Hello, I'm currently utilizing JanusGraph 0.6.4 with Bigtable as the storage backend and encountering difficulties when attempting to run OLAP queries on my graph via SparkGraphComputer. The graph is quite large, containing billions of vertices, and I'm only able to execute queries on significantly smaller graphs. My queries are being run through the Gremlin console, and the problem appears to be related to loading the graph into Spark RDD. I'm interested in applying a filter to load only vertices and edges with specific labels before running the query. I've noticed that creating a vertex program and using it as described in the Tinkerpop documentation(https://tinkerpop.apache.org/docs/current/reference/#graph-filter) only loads the specified subgraph into the Spark RDDs:
graph.computer().
vertices(hasLabel("person")).
vertexProperties(__.properties("name")).
edges(bothE("knows")).
program(PageRankVertexProgram...)
)
graph.computer().
vertices(hasLabel("person")).
vertexProperties(__.properties("name")).
edges(bothE("knows")).
program(PageRankVertexProgram...)
)
Is it possible to implement this filtering directly through the Gremlin console? I've attempted to use g.V().limit(1), but without success. I suspect this is because the entire graph is being loaded into the RDD for this query as well. Here's the code I used:
graph = GraphFactory.open("conf/hadoop-graph/read-hbase-cluster.properties")
hg = graph.traversal().withComputer(org.apache.tinkerpop.gremlin.spark.process.computer.SparkGraphComputer)
hg.V().limit(1)
graph = GraphFactory.open("conf/hadoop-graph/read-hbase-cluster.properties")
hg = graph.traversal().withComputer(org.apache.tinkerpop.gremlin.spark.process.computer.SparkGraphComputer)
hg.V().limit(1)
Any insights or suggestions would be greatly appreciated. Thank you.
3 Replies
spmallette
spmallette6mo ago
Is it possible to implement this filtering directly through the Gremlin console?
sure. the Gremlin Console is just a groovy shell so it can run any code you would normally run in java. one way to do it:
gremlin> g = TinkerFactory.createModern().traversal()

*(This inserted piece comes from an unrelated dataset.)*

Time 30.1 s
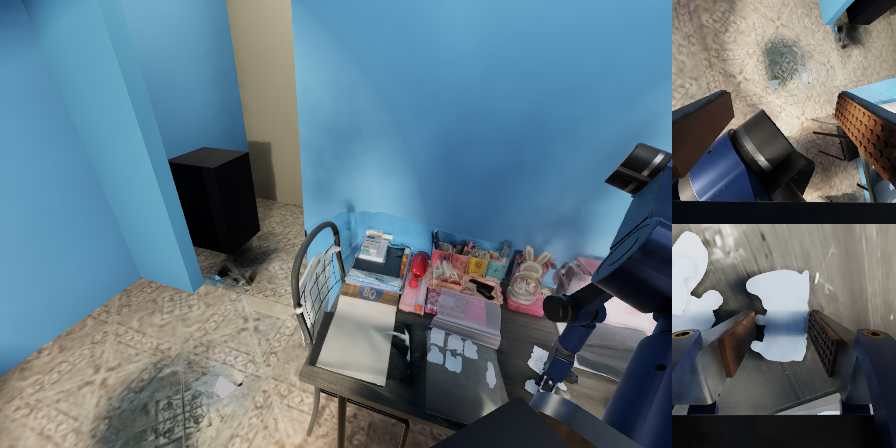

==>graphtraversalsource[tinkergraph[vertices:6 edges:6], standard]
gremlin> g.withComputer(Computer.compute().vertices(hasLabel('person'))).V().label()
==>person
==>person
==>person
==>person
gremlin> g = TinkerFactory.createModern().traversal()
==>graphtraversalsource[tinkergraph[vertices:6 edges:6], standard]
gremlin> g.withComputer(Computer.compute().vertices(hasLabel('person'))).V().label()
==>person
==>person
==>person
==>person
shivam.choudhary
Thanks @spmallette , I was able to fire the query using this via gremlin console. I'm marking the the question as answered as I was able to apply the filter successfully. The job is now running from the past 36 hours but isn't getting completed.My spark cluster has 12 executors and the graph data is getting read at above 50mb/sec and considering that the spark will scan the full graph having 3.6 TB of data I guess the job should have been completed by now. The olap query which I've fired is:
g.withComputer(Computer.compute().vertices(hasLabel('ticket'))).V().count()
g.withComputer(Computer.compute().vertices(hasLabel('ticket'))).V().count()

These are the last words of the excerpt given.